程紹祖沒有理會她的揶揄,他長長地嘆口氣,沉聲笑著,像是自嘲,“你知道叫了二十多年父親不是親爸的感覺,像個傻子一樣。”
傻子,程紹祖昨天覺得自己就是個傻瓜。好像他引以為傲的東西全部是假的,他的聰明他的出眾,全部都變得那樣可笑,他叫程紹祖,現在才知道,連姓氏都是假的。
唐惜看他情緒低落的樣子,蠕動嘴唇想要安撫他,張口卻說,“你好歹有程青山做了二十多年的爸,現在又知道了親生父親,我連親爸是誰都不知道。”
誰比誰可憐,誰又是完全無辜的。
程紹祖掀起眼皮看了看她,撐著床站起來,把臟兮兮的衣服套上,對唐惜說,“起來吧,我們回去。”

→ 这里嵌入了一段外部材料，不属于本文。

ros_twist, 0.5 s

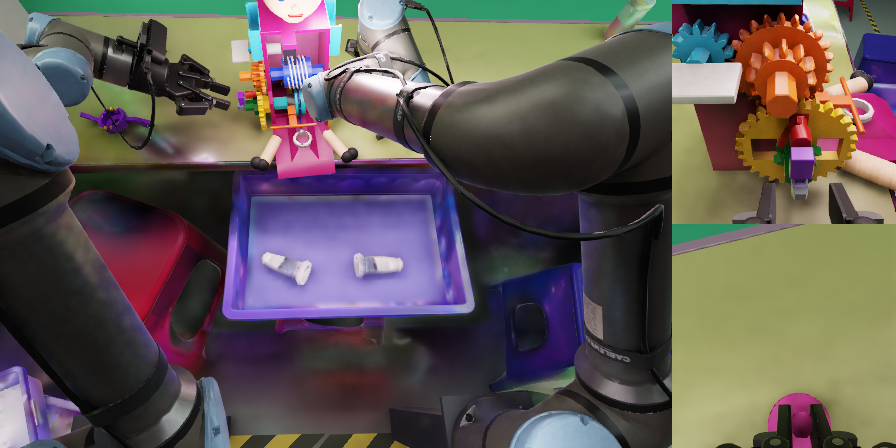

程紹祖和唐惜剛走進程家的大門,就聽到屋里噼里啪啦的聲響,程青山低沉的怒吼聲,孔文蓮尖聲的驚叫聲,讓站在門口的人,都聽得清楚。
孔文蓮哭著喊,“我為你付出了這么多,這么多年了,你就看不到我點好嗎?”
“好?你用別人的孩子騙我結婚,我是不是還要感激你。”程青山不是伶牙俐齒的人,估計是被程紹祖不是親生兒子這件事情刺激到,才會這樣勃然大怒,厲聲訓斥。
“就算紹祖不是你的兒子,他叫了你二十多年爸,你……”孔文蓮還要說什么,看到站在門口的程紹祖,生生地止住眼淚。